I’m no archaeologist, BUT … even if there is no record of storytelling as far back as the famous cave paintings in France, they themselves have so strong a narrative element to them, depicting activities that such people engaged in, one can safely suppose that they talked about what they were doing the same way.  There is significant research about the healing benefits of storytelling, to the point that people who’ve been traumatized recover better when they throw away what they write about it, so bound to them are the words about the trauma, which they expel by eradicating them.
It’s a process, not just a product.  As I’ve mentioned many a time, like cooking, gardening, dancing, and most everything else, telling stories a certain way makes all the difference.  Vitually all the posts, at least those up until this year when I’ve been busy finalizing a book on the subject, apply one set of components or another in that process to various facets of work and life.  Virtually everything you read, including these posts, exemplify the process.  In fact, since that is the one Common Bond between every expert in every field, that is obviously The Key Skill of All Skills—my book title—to learn, not the varying advice that those experts tout.  More space is devoted in them to illustrative anecdotes and analogies, sowing you what ou don’t understand in perspective with what you already know, than actual exposition.  Start reading THAT, not just the content on the surface.  Then, again like cooking, gardening, dancing, and most everything else, it takes practice.
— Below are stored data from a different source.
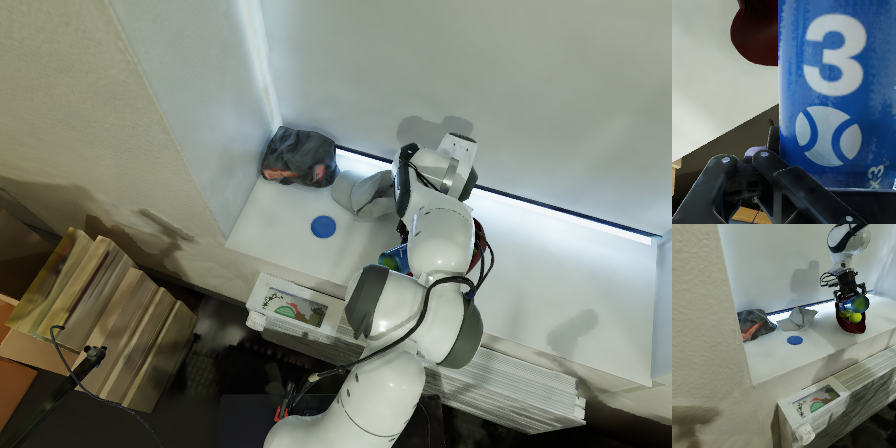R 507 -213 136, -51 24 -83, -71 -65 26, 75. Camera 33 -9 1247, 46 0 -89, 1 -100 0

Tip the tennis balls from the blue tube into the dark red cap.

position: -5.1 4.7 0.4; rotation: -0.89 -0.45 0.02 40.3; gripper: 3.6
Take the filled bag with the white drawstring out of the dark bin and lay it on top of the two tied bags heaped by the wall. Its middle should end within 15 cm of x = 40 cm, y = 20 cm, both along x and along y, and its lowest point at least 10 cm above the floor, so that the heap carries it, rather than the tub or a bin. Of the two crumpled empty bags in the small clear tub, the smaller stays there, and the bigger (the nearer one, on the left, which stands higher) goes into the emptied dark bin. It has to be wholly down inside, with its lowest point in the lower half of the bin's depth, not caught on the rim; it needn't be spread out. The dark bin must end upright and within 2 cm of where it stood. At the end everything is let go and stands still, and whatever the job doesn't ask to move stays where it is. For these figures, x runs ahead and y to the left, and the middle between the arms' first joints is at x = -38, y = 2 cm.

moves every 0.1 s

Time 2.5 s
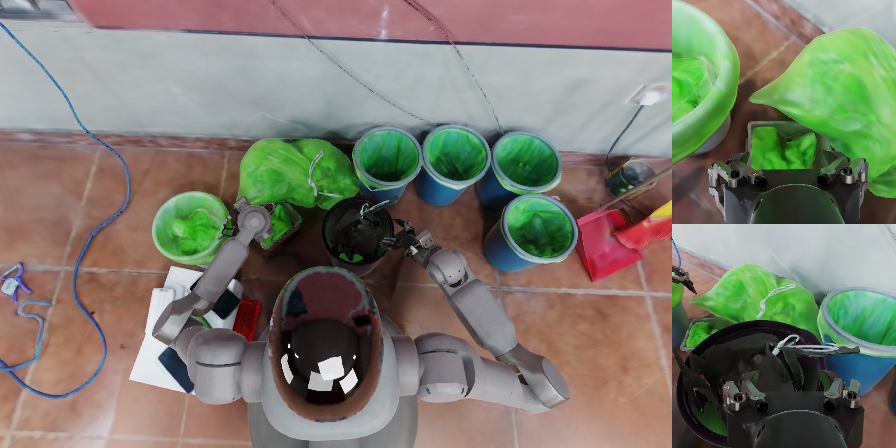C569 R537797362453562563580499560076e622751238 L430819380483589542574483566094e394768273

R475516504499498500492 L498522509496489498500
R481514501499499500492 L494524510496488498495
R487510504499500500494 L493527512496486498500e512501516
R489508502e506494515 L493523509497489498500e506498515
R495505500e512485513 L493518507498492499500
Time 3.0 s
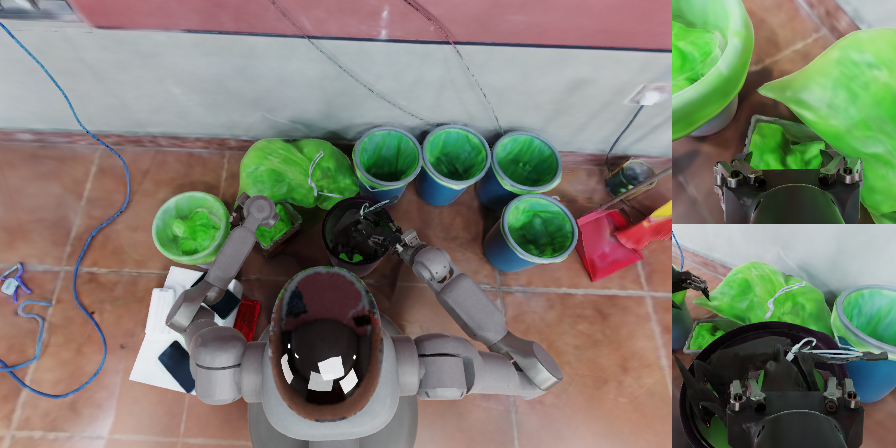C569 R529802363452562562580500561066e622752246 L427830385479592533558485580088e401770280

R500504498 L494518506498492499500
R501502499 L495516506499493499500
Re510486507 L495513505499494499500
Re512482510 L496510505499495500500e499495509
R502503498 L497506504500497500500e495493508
Kinda funny, isn’t it, in a not so funny sorta way, considering how much time and effort—and money—people put into becoming educated, most if not all of which is based on common characteristics, and how often we hear throughout it to “stick with” something, yet rarely learn how to apply what we learn in one venue to others, the way everything we read does.  Guess What: the basic components of every story are the same as those in every situation: characters, actions, setting, and time frames, which form an easy to remember acronym: CAST.  Basketball is dribbling, passing, shooting, and rebounding.  Ah, there’s the rub: using the right ones at the right times, in the right amounts, the right ways makes ALL the difference.  Likewise, dem characters, actions, settings, and time frames.
Need I add that other posts delineate common characteristics of more intricate components of stories.  The Idea is for YOU to discover more and more of them, yourselves!
I’m finishing this soon after Bastille Day.  “Tear Down the Walls” is a theme that runs throughout history.  They keep popping back up because we never get to the walls between us all.  Every song tells a story, every magazine article and book tell bunches of them.  They are how we tear down the walls.  If everyone learned it, the world would be a far happier, more productive place.